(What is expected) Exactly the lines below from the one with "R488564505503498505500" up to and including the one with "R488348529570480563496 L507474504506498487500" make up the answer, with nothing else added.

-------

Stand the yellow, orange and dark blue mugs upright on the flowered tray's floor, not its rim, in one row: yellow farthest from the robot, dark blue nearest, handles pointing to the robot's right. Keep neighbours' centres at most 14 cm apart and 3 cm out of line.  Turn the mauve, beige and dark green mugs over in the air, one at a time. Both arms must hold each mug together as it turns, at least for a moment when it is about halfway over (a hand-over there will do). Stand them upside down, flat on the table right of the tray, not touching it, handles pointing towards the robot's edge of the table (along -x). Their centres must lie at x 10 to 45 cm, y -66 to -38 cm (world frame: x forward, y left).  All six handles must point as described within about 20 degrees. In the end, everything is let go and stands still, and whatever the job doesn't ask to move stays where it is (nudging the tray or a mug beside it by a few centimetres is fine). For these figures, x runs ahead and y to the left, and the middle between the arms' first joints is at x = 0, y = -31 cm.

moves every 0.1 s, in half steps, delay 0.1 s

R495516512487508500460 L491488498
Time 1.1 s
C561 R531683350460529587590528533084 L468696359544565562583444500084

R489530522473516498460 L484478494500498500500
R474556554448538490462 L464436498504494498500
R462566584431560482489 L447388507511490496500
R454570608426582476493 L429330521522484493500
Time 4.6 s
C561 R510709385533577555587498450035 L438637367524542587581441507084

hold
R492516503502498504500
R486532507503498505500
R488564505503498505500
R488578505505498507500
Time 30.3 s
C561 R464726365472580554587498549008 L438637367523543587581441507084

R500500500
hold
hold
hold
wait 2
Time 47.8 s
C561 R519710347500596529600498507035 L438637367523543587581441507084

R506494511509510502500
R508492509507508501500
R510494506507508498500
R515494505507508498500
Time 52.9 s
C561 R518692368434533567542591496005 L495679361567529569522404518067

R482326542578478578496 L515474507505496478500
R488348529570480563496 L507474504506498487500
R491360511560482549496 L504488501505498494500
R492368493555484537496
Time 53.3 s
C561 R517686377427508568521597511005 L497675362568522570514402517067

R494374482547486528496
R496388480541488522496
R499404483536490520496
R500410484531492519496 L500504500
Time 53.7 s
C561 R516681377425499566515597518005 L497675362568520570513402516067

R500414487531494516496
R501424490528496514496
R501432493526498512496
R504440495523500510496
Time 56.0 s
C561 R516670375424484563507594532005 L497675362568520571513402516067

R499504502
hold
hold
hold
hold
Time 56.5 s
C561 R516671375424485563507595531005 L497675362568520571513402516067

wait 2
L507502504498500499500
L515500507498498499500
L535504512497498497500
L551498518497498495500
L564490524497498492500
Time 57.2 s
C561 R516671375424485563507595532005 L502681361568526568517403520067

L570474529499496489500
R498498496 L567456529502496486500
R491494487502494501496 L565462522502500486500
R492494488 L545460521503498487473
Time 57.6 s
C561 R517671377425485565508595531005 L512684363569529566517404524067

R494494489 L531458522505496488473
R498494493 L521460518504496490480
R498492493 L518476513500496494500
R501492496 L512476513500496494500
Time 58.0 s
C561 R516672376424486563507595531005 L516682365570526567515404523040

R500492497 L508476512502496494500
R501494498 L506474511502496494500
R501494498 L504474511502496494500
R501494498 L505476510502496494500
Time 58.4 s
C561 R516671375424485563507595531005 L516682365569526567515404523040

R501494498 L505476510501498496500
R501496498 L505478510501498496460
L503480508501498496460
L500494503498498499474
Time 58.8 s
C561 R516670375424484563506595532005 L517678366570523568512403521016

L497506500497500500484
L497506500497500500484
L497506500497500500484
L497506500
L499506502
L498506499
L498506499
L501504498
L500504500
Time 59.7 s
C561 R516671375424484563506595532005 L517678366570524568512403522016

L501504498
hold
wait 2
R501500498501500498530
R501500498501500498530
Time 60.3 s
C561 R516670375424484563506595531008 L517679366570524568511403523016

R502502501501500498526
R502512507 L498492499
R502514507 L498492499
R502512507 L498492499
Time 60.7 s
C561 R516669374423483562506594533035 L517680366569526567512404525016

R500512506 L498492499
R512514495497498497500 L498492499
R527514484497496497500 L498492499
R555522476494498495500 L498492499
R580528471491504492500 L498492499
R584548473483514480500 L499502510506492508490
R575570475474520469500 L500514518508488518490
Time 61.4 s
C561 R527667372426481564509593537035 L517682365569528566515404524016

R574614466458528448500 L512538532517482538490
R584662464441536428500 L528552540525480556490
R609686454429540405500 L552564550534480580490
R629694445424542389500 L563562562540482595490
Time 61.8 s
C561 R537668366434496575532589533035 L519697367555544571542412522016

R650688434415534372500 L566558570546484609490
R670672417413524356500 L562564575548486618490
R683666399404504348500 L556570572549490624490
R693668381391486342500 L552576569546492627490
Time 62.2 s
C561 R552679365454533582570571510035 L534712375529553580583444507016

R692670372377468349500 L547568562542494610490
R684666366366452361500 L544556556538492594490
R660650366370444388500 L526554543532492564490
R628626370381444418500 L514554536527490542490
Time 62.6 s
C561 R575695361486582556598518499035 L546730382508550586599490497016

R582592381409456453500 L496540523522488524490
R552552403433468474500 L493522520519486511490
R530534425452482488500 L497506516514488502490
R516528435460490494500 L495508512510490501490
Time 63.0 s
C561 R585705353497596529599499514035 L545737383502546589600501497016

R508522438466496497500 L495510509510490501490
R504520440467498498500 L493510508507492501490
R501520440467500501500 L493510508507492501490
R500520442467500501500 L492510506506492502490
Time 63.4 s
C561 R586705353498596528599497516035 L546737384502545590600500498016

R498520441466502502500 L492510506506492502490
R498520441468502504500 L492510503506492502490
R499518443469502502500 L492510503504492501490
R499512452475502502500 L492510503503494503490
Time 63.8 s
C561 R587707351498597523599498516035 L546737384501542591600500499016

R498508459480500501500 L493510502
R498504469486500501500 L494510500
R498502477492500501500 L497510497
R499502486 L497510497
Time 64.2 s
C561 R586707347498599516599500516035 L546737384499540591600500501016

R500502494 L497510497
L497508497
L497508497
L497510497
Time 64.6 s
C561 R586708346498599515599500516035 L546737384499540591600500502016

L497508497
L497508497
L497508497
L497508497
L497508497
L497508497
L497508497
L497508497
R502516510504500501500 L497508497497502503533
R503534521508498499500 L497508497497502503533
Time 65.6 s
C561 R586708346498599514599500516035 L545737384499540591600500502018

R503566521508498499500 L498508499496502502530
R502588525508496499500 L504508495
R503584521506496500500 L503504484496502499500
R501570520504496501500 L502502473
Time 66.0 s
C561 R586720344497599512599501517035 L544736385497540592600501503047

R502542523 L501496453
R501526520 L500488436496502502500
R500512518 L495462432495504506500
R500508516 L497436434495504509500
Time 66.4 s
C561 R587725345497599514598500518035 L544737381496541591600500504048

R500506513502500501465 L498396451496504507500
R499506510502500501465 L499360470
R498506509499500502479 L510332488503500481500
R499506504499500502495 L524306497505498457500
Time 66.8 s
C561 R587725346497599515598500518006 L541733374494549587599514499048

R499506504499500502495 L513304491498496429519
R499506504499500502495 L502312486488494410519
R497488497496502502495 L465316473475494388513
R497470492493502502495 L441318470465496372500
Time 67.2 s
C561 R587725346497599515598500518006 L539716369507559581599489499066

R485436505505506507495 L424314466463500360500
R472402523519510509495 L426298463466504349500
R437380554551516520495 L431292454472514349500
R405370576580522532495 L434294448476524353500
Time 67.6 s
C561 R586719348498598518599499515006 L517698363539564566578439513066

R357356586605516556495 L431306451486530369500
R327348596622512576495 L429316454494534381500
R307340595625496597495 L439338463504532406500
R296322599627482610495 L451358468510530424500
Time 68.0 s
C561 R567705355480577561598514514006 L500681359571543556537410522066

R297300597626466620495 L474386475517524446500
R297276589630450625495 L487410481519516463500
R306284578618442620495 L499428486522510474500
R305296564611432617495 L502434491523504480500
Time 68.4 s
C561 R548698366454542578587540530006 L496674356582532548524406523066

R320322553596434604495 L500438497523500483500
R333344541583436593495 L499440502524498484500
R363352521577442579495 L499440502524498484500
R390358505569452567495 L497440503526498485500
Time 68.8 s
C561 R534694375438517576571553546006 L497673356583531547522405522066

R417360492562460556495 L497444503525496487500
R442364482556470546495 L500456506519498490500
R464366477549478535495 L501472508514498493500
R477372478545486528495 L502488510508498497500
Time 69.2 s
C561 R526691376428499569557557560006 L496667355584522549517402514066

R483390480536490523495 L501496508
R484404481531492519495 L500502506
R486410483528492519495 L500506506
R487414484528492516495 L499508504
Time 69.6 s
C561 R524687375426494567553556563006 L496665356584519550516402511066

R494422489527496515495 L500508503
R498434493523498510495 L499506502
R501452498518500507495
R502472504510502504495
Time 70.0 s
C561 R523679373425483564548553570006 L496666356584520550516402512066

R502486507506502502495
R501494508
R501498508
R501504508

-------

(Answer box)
R488564505503498505500
R488578505505498507500
Time 30.3 s
C561 R464726365472580554587498549008 L438637367523543587581441507084

R500500500
hold
hold
hold
wait 2
Time 47.8 s
C561 R519710347500596529600498507035 L438637367523543587581441507084

R506494511509510502500
R508492509507508501500
R510494506507508498500
R515494505507508498500
Time 52.9 s
C561 R518692368434533567542591496005 L495679361567529569522404518067

R482326542578478578496 L515474507505496478500
R488348529570480563496 L507474504506498487500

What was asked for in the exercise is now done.